= Riemannian Penrose inequality =

Estimates the mass of a spacetime in terms of the total area of its black holes

In mathematical general relativity, the Penrose inequality, first conjectured by Sir Roger Penrose, estimates the mass of a spacetime in terms of the total area of its black holes and is a generalization of the positive mass theorem. The Riemannian Penrose inequality is an important special case. Specifically, if (M, g) is an asymptotically flat Riemannian 3-manifold with nonnegative scalar curvature and ADM mass m, and A is the area of the outermost minimal surface (possibly with multiple connected components), then the Riemannian Penrose inequality asserts

 $m \geq \sqrt{\frac{A}{16\pi}}.$

This is purely a geometrical fact, and it corresponds to the case of a complete three-dimensional, space-like, totally geodesic submanifold
of a (3 + 1)-dimensional spacetime. Such a submanifold is often called a time-symmetric initial data set for a spacetime. The condition of (M, g) having nonnegative scalar curvature is equivalent to the spacetime obeying the dominant energy condition.

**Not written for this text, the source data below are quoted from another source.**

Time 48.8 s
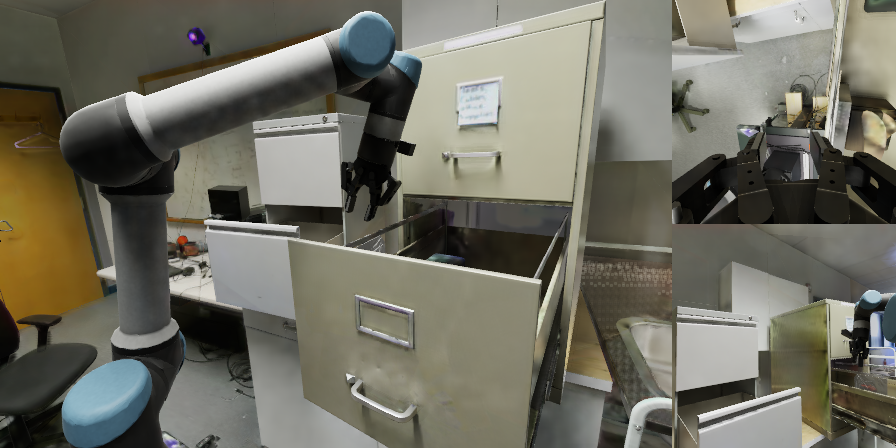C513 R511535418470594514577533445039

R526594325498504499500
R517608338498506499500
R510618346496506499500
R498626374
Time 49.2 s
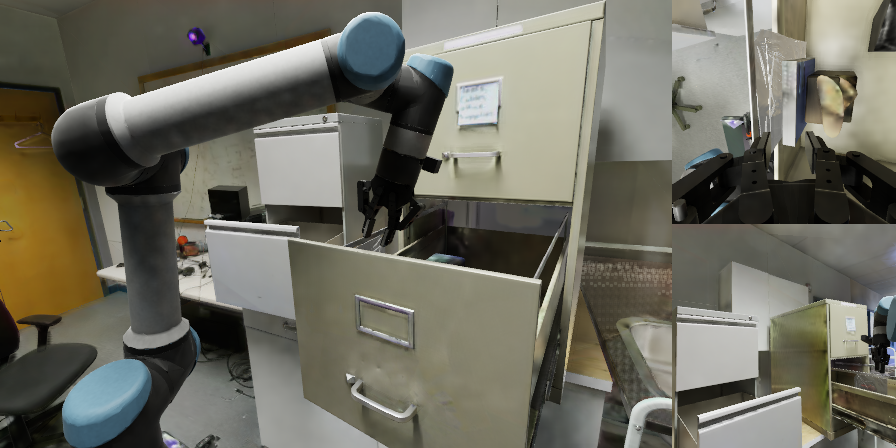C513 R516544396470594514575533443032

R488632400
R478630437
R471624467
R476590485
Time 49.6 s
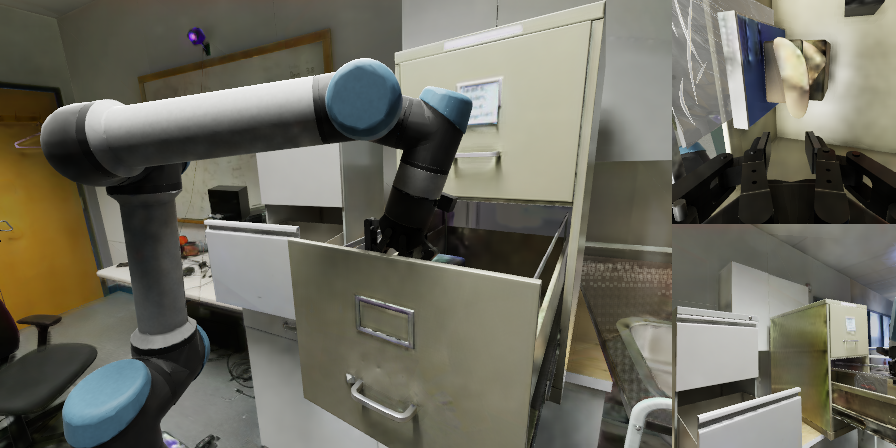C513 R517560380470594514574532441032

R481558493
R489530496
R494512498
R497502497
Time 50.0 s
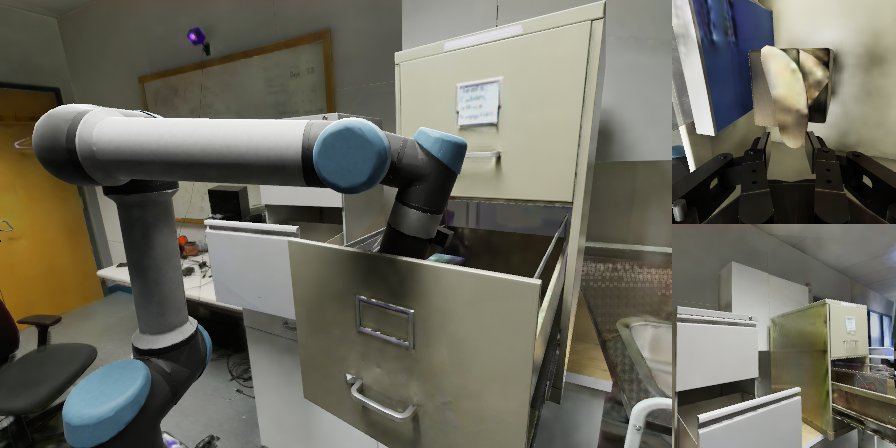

This inequality was first proved by Gerhard Huisken and Tom Ilmanen in 1997 in the case where A is the area of the largest component of the outermost minimal surface. Their proof relied on the machinery of weakly defined inverse mean curvature flow, which they developed. In 1999, Hubert Bray gave the first complete proof of the above inequality using a conformal flow of metrics. Both of the papers were published in 2001.

== Physical motivation ==
The original physical argument that led Penrose to conjecture such an inequality invoked the Hawking area theorem and the cosmic censorship hypothesis.

== Case of equality ==
Both the Bray and Huisken–Ilmanen proofs of the Riemannian Penrose inequality state that under the hypotheses, if

 $m = \sqrt{\frac{A}{16\pi}},$
then the manifold in question is isometric to a slice of the Schwarzschild spacetime outside its outermost minimal surface, which is a sphere of Schwarzschild radius.

== Penrose conjecture ==
More generally, Penrose conjectured that an inequality as above should hold for spacelike submanifolds of spacetimes that are not necessarily time-symmetric. In this case, nonnegative scalar curvature is replaced with the dominant energy condition, and one possibility is to replace the minimal surface condition with an apparent horizon condition. Proving such an inequality remains an open problem in general relativity, called the Penrose conjecture.

== In popular culture ==
- In episode 6 of season 8 of the television sitcom The Big Bang Theory, Dr. Sheldon Cooper claims to be in the process of solving the Penrose Conjecture while at the same time composing his Nobel Prize acceptance speech.